Computational method predicts new uses for existing medicines
Researchers at Stanford University are using computers and genomic information to predict new uses for existing medicines by analyzing genomic and drug data.
The scientists drew their data from the NIH National Center for Biotechnology Information Gene Expression Omnibus, a publicly available database that contains the results of thousands of genomic studies on a wide range of topics, submitted by researchers across the globe.
The database catalogs changes in gene activity under various conditions, such as in diseased tissues or in response to medications.
The researchers focused on 100 diseases and 164 drugs. They created a computer program to search through the thousands of possible drug-disease combinations to find drugs and diseases whose gene expression patterns essentially cancelled each other out.
For example, if a disease increased the activity of certain genes, the program tried to match it with one or more drugs that decreased the activity of those genes.
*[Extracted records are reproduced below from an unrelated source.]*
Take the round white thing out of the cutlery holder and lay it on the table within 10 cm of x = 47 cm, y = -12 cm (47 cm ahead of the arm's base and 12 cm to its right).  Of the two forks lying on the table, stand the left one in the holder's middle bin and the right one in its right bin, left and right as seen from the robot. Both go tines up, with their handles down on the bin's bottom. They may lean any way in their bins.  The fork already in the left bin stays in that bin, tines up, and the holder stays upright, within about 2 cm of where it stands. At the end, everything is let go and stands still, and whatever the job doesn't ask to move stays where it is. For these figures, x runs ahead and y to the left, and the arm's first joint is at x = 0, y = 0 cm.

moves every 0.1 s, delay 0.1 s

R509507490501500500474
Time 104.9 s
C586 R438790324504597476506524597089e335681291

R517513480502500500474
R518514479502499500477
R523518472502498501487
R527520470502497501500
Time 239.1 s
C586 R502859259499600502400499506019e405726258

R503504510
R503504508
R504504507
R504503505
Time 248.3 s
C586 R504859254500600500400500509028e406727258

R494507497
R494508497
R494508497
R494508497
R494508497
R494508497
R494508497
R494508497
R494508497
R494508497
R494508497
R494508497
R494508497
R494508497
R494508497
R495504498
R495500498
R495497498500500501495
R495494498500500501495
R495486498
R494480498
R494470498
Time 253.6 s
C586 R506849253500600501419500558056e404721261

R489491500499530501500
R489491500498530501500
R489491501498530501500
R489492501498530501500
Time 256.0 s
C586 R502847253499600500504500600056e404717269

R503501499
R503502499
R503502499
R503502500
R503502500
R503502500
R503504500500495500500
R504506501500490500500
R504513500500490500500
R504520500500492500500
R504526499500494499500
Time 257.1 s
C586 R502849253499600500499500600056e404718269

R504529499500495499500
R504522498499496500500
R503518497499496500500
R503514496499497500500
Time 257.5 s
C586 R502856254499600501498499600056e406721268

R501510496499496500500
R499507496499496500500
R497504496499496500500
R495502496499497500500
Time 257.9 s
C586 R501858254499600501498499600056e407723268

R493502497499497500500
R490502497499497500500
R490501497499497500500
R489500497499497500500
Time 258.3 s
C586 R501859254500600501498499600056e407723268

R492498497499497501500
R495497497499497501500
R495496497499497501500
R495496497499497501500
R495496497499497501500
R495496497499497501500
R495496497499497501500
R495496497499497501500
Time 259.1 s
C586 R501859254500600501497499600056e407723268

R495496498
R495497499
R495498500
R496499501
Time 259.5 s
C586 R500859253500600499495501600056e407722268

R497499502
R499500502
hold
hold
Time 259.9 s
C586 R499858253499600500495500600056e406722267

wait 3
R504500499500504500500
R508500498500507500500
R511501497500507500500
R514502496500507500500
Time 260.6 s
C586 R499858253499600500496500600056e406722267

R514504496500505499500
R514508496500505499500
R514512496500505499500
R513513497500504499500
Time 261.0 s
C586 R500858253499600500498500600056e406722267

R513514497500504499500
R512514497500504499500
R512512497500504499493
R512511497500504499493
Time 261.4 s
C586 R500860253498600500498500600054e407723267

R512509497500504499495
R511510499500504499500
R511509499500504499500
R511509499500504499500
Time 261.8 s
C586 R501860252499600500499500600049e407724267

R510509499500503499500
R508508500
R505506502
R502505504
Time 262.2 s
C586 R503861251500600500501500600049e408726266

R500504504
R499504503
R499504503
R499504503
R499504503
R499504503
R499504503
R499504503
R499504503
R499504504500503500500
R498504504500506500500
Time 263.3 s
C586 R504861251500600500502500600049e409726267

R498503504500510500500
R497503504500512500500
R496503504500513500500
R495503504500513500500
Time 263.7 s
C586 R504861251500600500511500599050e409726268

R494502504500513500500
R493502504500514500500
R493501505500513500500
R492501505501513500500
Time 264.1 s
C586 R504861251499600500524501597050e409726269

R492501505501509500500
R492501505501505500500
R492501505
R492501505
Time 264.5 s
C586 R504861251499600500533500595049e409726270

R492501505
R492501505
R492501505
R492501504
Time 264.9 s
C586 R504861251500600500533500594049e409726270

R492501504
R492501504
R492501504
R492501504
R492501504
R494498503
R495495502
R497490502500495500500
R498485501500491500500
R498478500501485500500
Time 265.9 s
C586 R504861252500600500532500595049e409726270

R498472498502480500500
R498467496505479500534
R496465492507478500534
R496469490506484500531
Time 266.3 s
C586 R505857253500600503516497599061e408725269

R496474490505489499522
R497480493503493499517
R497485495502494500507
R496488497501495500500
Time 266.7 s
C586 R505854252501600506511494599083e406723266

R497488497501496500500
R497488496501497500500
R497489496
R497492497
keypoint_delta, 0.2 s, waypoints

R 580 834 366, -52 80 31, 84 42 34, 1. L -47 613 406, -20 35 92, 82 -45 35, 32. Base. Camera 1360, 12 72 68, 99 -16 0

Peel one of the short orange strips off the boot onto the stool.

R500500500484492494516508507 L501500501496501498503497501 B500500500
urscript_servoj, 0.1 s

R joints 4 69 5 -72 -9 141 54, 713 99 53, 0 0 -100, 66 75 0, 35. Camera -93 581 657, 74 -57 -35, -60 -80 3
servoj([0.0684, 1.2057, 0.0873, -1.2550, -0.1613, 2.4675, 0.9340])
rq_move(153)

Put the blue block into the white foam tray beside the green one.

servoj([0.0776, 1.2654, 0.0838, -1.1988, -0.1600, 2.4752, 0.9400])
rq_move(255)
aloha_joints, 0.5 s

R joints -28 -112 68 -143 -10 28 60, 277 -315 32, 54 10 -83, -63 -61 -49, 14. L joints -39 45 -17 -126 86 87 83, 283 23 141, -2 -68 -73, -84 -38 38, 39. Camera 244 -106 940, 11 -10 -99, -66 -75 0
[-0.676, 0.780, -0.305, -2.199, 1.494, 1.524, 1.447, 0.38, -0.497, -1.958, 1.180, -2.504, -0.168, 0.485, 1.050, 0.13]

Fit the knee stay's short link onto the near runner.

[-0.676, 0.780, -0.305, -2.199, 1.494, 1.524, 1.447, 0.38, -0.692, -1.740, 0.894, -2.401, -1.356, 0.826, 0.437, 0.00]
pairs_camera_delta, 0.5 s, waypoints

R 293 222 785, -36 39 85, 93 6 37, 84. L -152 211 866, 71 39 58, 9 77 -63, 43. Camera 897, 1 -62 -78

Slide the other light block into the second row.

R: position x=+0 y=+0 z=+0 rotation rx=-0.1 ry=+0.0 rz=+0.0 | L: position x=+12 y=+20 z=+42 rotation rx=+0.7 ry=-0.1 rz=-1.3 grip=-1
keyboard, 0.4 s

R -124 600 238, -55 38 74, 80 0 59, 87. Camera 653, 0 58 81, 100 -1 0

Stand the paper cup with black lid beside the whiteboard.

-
Many of the drug-disease matches were known, and are already in clinical use, supporting the validity of the approach. For example, the analysis correctly predicted that prednisolone could treat Crohn’s disease, a condition for which it is a standard therapy.
Other matches were surprises. The research team chose to further investigate two such drug-disease combinations: an anti-ulcer medicine (cimetidine) that matched with lung cancer, and an anticonvulsant (topiramate) that matched with inflammatory bowel disease, which includes Crohn’s disease.
To confirm the cimetidine-lung cancer link, the team tested cimetidine on human lung cancer cells in lab dishes and implanted in mice. In both cases, the drug slowed the growth of the cancer cells compared to the control group (cells or mice) that had not received cimetidine.
To test whether the anticonvulsant topiramate had an effect on inflammatory bowel diseases, the researchers administered the drug to rats that had bowel disease symptoms — diarrhea and inflammation, ulcers, and microscopic damage in the colon. The drug decreased all of these symptoms, sometimes even better than prednisolone.
The work also has more fundamental value, the scientists said. They noticed that diseases with similar molecular processes (for example, those that affect the immune system) clustered together in the analysis. So did drugs with similar effects (for example, those that slow cell division).